This column reflects the opinion of the writer. Learn about the differences between a news story and an opinion column.
Shawn Vestal: Stevens County group swears oaths of officials are improper
They call themselves the People’s Oversight Committee – sometimes just “The People” – and they’re doing their darnedest to engineer a coup d’état in Stevens County.
Using the style of legal reasoning and logical coherence that marks so many self-styled anti-government groups, from the Posse Comitatus to sovereign citizens to the Freemen, the committee has declared that every elected official in Stevens County is illegitimate. Why? Because, The People say, the officials have not properly filed their oaths of office with the state.
The People acknowledge that the Stevens County officials took their oaths of office, and are following the same procedure as other elected officials in the state. But the oaths were not filed with the state auditor, and this constitutes, they say, an “unprecedented affront to our liberties.”
The People have demanded the officials vacate their offices, writing: “The persons named herein and those conspiring to create their non-feasance have destroyed the People’s goodwill, confidence, faith and trust in Government and exposed to the People a train of abuse and usurpation in the People’s efforts to seek justice and redress our grievances with Government.”
As you see, restraint is not this group’s thing. Three members were convicted of disorderly conduct for a courtroom outburst in January. One of them, Dennis Patterson, was sentenced to 10 days in jail. The group has filed “criminal charges” against the sheriff and others. It issues demands and deadlines. Some members take their video cameras into the court clerk’s office to record themselves demanding to know where the oaths of office are kept.
Tim Rasmussen, Stevens County prosecutor, said some group members have claimed that they are free from the restraints of Washington law and have “talked about forming a citizens grand jury and indicting people for crimes and essentially setting up a shadow government.”
All over oaths of office? Honestly? There is clearly more to The People’s cause – their writing is full of the far-right rhetoric of tyranny and liberty and usurpation and sovereignty, as though they were writing defiantly to King George III. But it is empty of specifics.
I read many of the group’s documents – which are written with the sporadic capitalization patterns that I have come to think of as jazz grammar – as well as interviewed two group members and one former group member, and my question was always the same: Isn’t there something more to this than the filing of the oath? A complaint about taxation? Something involving the Antichrist? A claim that the God-given sovereignty of the individual invalidates zoning laws? A plan for an end-of-days revolution?
The group members insist it’s about the oath, and the oath is important.

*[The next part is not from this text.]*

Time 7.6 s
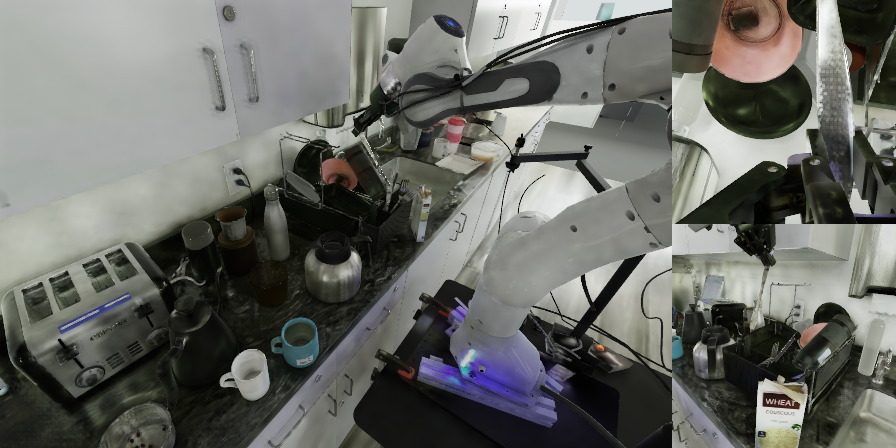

“If the official does not follow the oath of office properly, that office is vacant,” said Carla Hoch, one of the group’s members. “They can go and they can violate you day and night, whenever they want, because they’re not bound by anything in the law.”
Ernie Hoch, Carla’s husband, compared the oath issue to hitting a home run in baseball – even though the officials took the oath, they still have to touch all the bases by following the legal procedures.
“The question remains, why are these people not following state law?” he said. “The resistance is kind of unnerving.”
The People believe all 11 elected officials in Stevens County are illegitimate, from Sheriff Kendle Allen to Judge Gina Tveit to Rasmussen to the county commissioners.
“We’re basically the … only legitimate government in the county at this time,” Carla Hoch said.
Wait. What? Do The People consider themselves a government? Carla Hoch said they formed the group with a public notice, took nominations and voted on leaders, and filed their oaths of office properly. I told her it sounded more like a club or an organization.
“We are not a club or organization,” she said. “All of us volunteer our time … It’s kind of like the county commission.”
Then I asked Ernie Hoch about this, and he said, “We don’t think of ourselves as a government.”
So. The oath of office. The People’s Oversight Committee insists that state law requires the oaths to be recorded and filed with the state, though the RCW the group cites actually mentions more than one option for filing the oaths – including filing them in the county auditor’s office, as they do in Stevens County. Rasmussen said different county auditors do it differently, and there is no direction as specific as the committee claims there is.
A member of the group filed a court complaint. Judge John Strohmaier ruled in January that the officials have “proper Oaths of Office filed with the Auditor’s Office in Stevens County and can properly hold their positions.”
The People were unpersuaded. Group member Dennis Patterson sent an email urging The People to show up in Tveit’s courtroom and read a manifesto: “People will be inspired to follow our live action demonstration holding unfit public servants accountable. Without our Consent they have no authority. Without authority these wannabe emperors have no clothes. Should they belatedly follow the law it is only because We made them fear us enough to do it.”
He and two others attended a court hearing in January and tried to read their manifesto.
“They talked over” the judge, Rasmussen said. “They wouldn’t be quiet. She told them to leave and they wouldn’t leave.”
All were arrested. Two of the men entered deferred plea deals. Patterson took it to a jury and represented himself against charges of disorderly conduct and interference with a court proceeding. You know what they say about people who act as their own lawyers.
“The jury deliberated about 20 minutes,” Rasmussen said, “and convicted him on both counts.”